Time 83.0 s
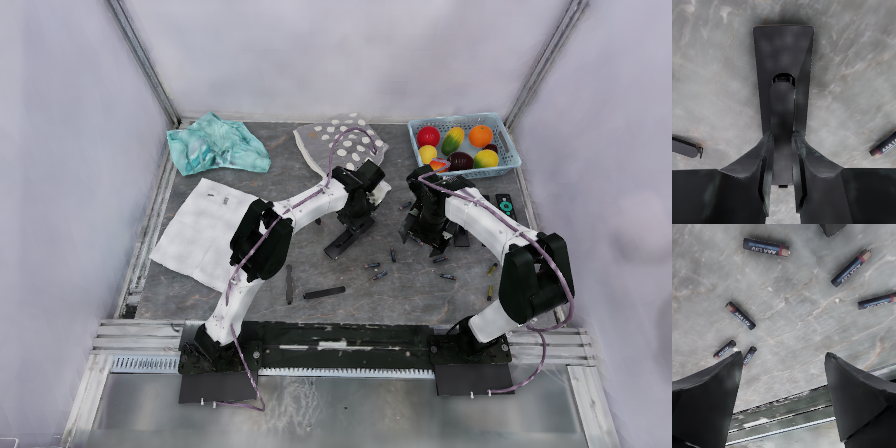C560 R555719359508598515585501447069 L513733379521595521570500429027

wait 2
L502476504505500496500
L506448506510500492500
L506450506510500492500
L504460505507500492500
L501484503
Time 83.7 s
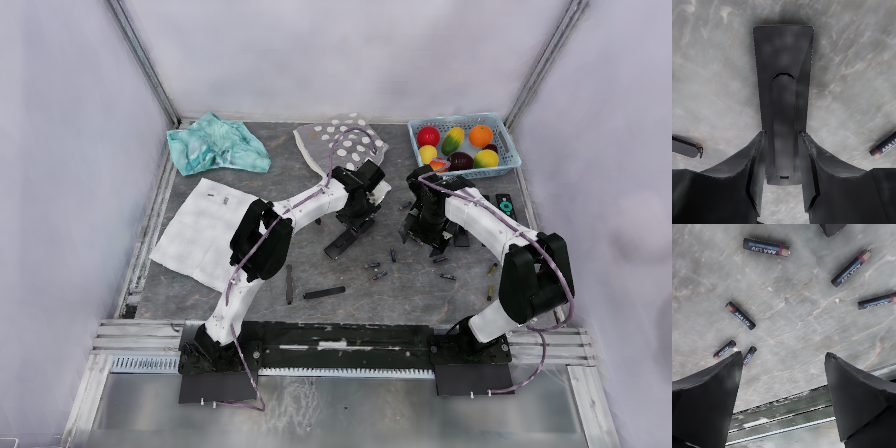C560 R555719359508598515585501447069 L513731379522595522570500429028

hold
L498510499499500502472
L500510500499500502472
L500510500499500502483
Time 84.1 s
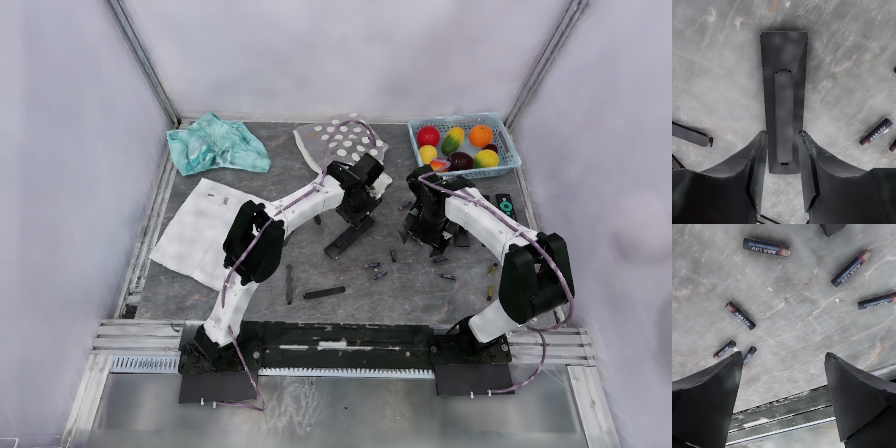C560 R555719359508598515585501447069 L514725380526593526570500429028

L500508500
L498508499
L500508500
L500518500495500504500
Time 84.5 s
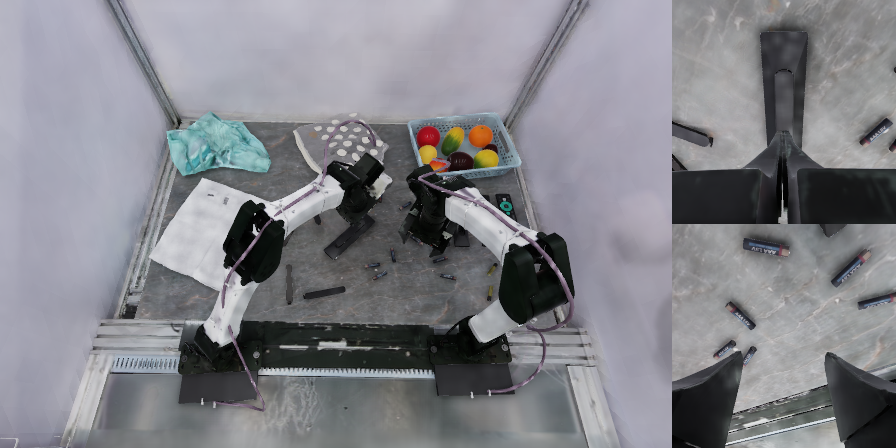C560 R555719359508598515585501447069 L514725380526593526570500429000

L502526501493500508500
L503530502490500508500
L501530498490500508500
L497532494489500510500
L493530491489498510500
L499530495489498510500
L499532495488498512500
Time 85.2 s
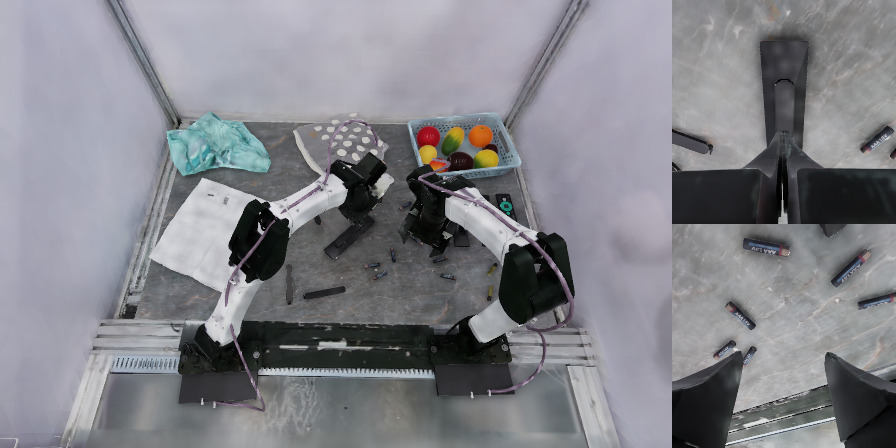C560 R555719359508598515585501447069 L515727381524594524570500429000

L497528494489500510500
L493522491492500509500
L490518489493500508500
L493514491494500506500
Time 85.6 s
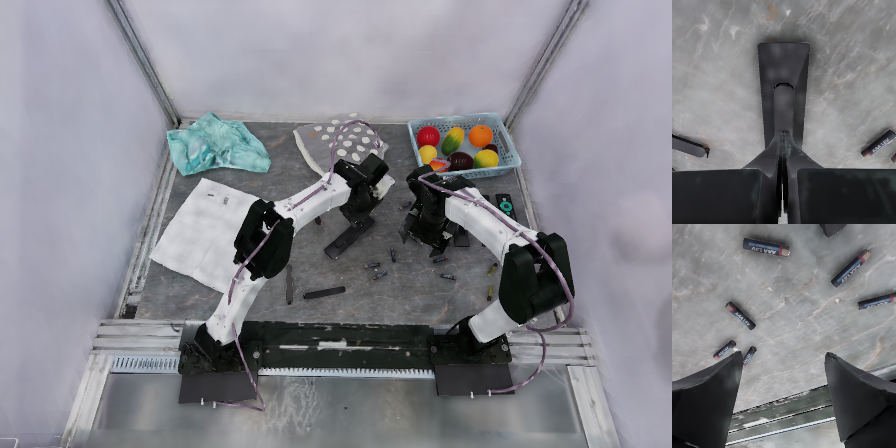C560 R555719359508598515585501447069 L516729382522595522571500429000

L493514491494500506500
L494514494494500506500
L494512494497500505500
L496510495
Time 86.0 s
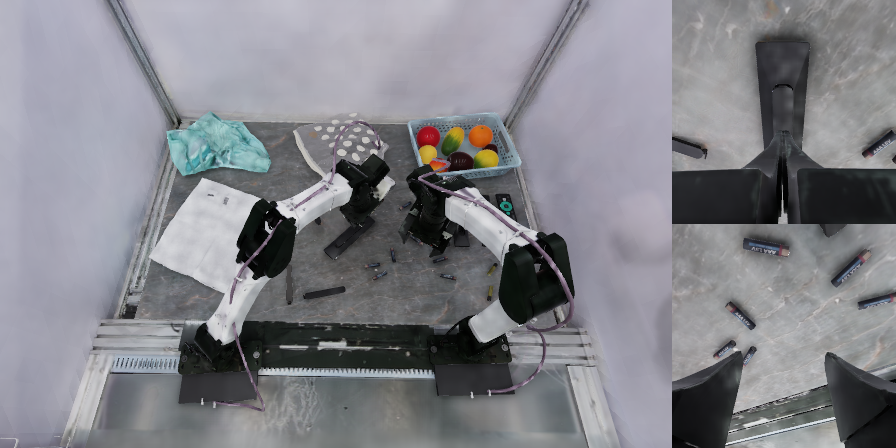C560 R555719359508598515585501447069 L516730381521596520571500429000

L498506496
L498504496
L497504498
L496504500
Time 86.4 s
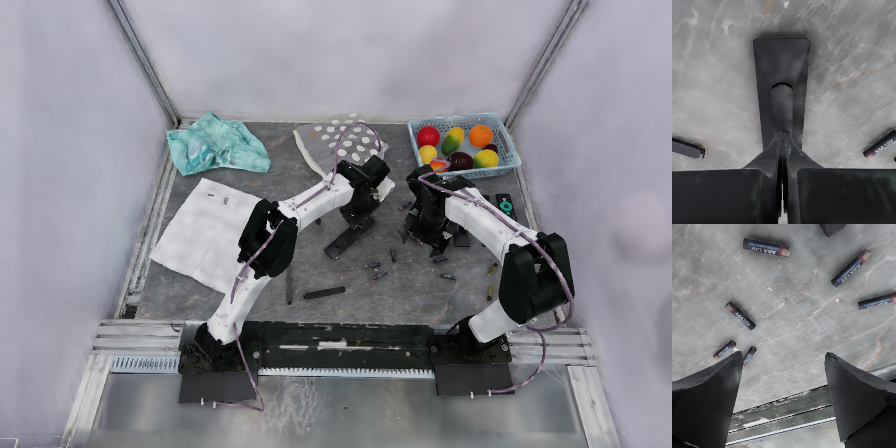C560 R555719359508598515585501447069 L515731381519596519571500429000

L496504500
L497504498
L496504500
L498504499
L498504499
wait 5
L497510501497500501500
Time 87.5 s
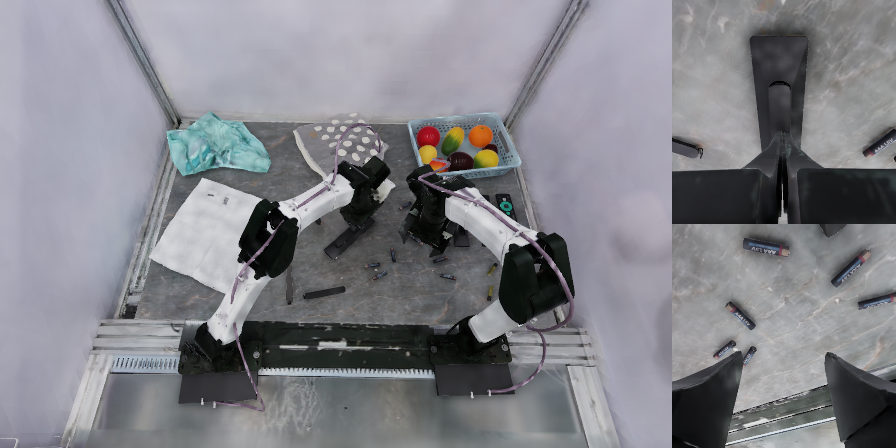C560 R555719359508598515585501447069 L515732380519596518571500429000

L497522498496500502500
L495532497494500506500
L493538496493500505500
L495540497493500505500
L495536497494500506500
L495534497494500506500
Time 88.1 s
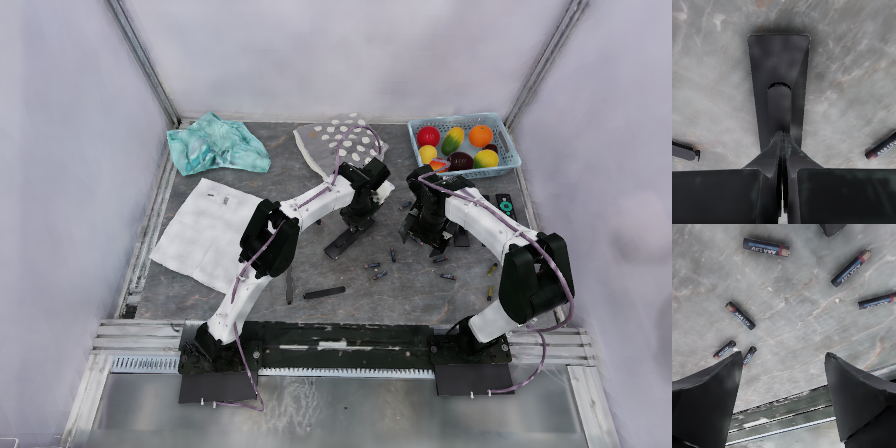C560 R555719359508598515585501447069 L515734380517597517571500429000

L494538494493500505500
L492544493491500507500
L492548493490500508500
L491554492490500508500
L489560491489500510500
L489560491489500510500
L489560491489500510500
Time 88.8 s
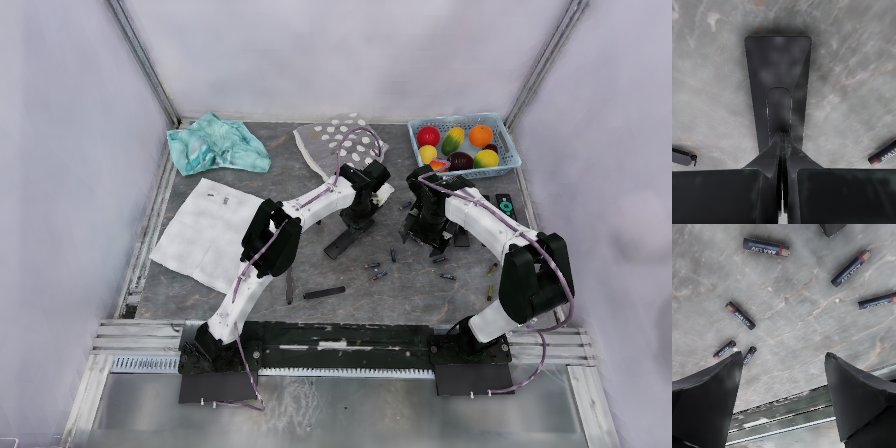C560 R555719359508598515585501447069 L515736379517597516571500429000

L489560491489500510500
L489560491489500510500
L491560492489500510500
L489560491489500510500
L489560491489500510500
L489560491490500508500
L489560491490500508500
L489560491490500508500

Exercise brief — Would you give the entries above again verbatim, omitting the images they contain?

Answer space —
Time 83.0 s
C560 R555719359508598515585501447069 L513733379521595521570500429027

wait 2
L502476504505500496500
L506448506510500492500
L506450506510500492500
L504460505507500492500
L501484503
Time 83.7 s
C560 R555719359508598515585501447069 L513731379522595522570500429028

hold
L498510499499500502472
L500510500499500502472
L500510500499500502483
Time 84.1 s
C560 R555719359508598515585501447069 L514725380526593526570500429028

L500508500
L498508499
L500508500
L500518500495500504500
Time 84.5 s
C560 R555719359508598515585501447069 L514725380526593526570500429000

L502526501493500508500
L503530502490500508500
L501530498490500508500
L497532494489500510500
L493530491489498510500
L499530495489498510500
L499532495488498512500
Time 85.2 s
C560 R555719359508598515585501447069 L515727381524594524570500429000

L497528494489500510500
L493522491492500509500
L490518489493500508500
L493514491494500506500
Time 85.6 s
C560 R555719359508598515585501447069 L516729382522595522571500429000

L493514491494500506500
L494514494494500506500
L494512494497500505500
L496510495
Time 86.0 s
C560 R555719359508598515585501447069 L516730381521596520571500429000

L498506496
L498504496
L497504498
L496504500
Time 86.4 s
C560 R555719359508598515585501447069 L515731381519596519571500429000

L496504500
L497504498
L496504500
L498504499
L498504499
wait 5
L497510501497500501500
Time 87.5 s
C560 R555719359508598515585501447069 L515732380519596518571500429000

L497522498496500502500
L495532497494500506500
L493538496493500505500
L495540497493500505500
L495536497494500506500
L495534497494500506500
Time 88.1 s
C560 R555719359508598515585501447069 L515734380517597517571500429000

L494538494493500505500
L492544493491500507500
L492548493490500508500
L491554492490500508500
L489560491489500510500
L489560491489500510500
L489560491489500510500
Time 88.8 s
C560 R555719359508598515585501447069 L515736379517597516571500429000

L489560491489500510500
L489560491489500510500
L491560492489500510500
L489560491489500510500
L489560491489500510500
L489560491490500508500
L489560491490500508500
L489560491490500508500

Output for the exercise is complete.